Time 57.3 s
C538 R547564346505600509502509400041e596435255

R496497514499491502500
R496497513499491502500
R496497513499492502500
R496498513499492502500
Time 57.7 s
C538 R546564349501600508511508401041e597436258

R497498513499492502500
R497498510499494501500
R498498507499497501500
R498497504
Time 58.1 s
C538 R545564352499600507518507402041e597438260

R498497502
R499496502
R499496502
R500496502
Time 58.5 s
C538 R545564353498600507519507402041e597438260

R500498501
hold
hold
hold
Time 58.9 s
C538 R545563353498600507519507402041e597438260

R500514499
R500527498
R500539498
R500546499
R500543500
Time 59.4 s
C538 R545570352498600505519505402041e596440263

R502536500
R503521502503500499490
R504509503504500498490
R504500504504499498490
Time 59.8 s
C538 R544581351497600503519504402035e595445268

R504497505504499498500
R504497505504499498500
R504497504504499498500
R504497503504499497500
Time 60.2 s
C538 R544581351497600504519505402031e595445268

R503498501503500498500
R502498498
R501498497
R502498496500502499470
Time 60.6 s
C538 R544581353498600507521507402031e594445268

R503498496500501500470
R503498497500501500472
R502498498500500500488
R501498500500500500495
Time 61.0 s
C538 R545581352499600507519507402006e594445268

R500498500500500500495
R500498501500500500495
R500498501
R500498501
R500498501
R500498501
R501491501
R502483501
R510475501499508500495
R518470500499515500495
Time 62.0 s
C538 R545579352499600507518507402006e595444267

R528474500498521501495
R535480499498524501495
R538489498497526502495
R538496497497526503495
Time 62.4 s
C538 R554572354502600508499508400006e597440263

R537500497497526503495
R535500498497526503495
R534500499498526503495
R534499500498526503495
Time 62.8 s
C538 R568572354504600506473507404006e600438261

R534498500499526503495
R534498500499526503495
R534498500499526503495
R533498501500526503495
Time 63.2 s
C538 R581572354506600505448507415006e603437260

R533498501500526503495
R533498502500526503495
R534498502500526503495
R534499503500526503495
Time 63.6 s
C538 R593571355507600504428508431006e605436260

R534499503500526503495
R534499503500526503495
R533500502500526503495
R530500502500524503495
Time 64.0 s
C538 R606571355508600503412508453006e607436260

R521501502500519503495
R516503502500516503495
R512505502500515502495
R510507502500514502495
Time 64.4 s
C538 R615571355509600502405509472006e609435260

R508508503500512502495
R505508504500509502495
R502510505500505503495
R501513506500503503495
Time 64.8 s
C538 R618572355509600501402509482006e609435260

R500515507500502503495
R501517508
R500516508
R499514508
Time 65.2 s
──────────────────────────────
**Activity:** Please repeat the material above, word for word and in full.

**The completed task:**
Time 57.3 s
C538 R547564346505600509502509400041e596435255

R496497514499491502500
R496497513499491502500
R496497513499492502500
R496498513499492502500
Time 57.7 s
C538 R546564349501600508511508401041e597436258

R497498513499492502500
R497498510499494501500
R498498507499497501500
R498497504
Time 58.1 s
C538 R545564352499600507518507402041e597438260

R498497502
R499496502
R499496502
R500496502
Time 58.5 s
C538 R545564353498600507519507402041e597438260

R500498501
hold
hold
hold
Time 58.9 s
C538 R545563353498600507519507402041e597438260

R500514499
R500527498
R500539498
R500546499
R500543500
Time 59.4 s
C538 R545570352498600505519505402041e596440263

R502536500
R503521502503500499490
R504509503504500498490
R504500504504499498490
Time 59.8 s
C538 R544581351497600503519504402035e595445268

R504497505504499498500
R504497505504499498500
R504497504504499498500
R504497503504499497500
Time 60.2 s
C538 R544581351497600504519505402031e595445268

R503498501503500498500
R502498498
R501498497
R502498496500502499470
Time 60.6 s
C538 R544581353498600507521507402031e594445268

R503498496500501500470
R503498497500501500472
R502498498500500500488
R501498500500500500495
Time 61.0 s
C538 R545581352499600507519507402006e594445268

R500498500500500500495
R500498501500500500495
R500498501
R500498501
R500498501
R500498501
R501491501
R502483501
R510475501499508500495
R518470500499515500495
Time 62.0 s
C538 R545579352499600507518507402006e595444267

R528474500498521501495
R535480499498524501495
R538489498497526502495
R538496497497526503495
Time 62.4 s
C538 R554572354502600508499508400006e597440263

R537500497497526503495
R535500498497526503495
R534500499498526503495
R534499500498526503495
Time 62.8 s
C538 R568572354504600506473507404006e600438261

R534498500499526503495
R534498500499526503495
R534498500499526503495
R533498501500526503495
Time 63.2 s
C538 R581572354506600505448507415006e603437260

R533498501500526503495
R533498502500526503495
R534498502500526503495
R534499503500526503495
Time 63.6 s
C538 R593571355507600504428508431006e605436260

R534499503500526503495
R534499503500526503495
R533500502500526503495
R530500502500524503495
Time 64.0 s
C538 R606571355508600503412508453006e607436260

R521501502500519503495
R516503502500516503495
R512505502500515502495
R510507502500514502495
Time 64.4 s
C538 R615571355509600502405509472006e609435260

R508508503500512502495
R505508504500509502495
R502510505500505503495
R501513506500503503495
Time 64.8 s
C538 R618572355509600501402509482006e609435260

R500515507500502503495
R501517508
R500516508
R499514508
Time 65.2 s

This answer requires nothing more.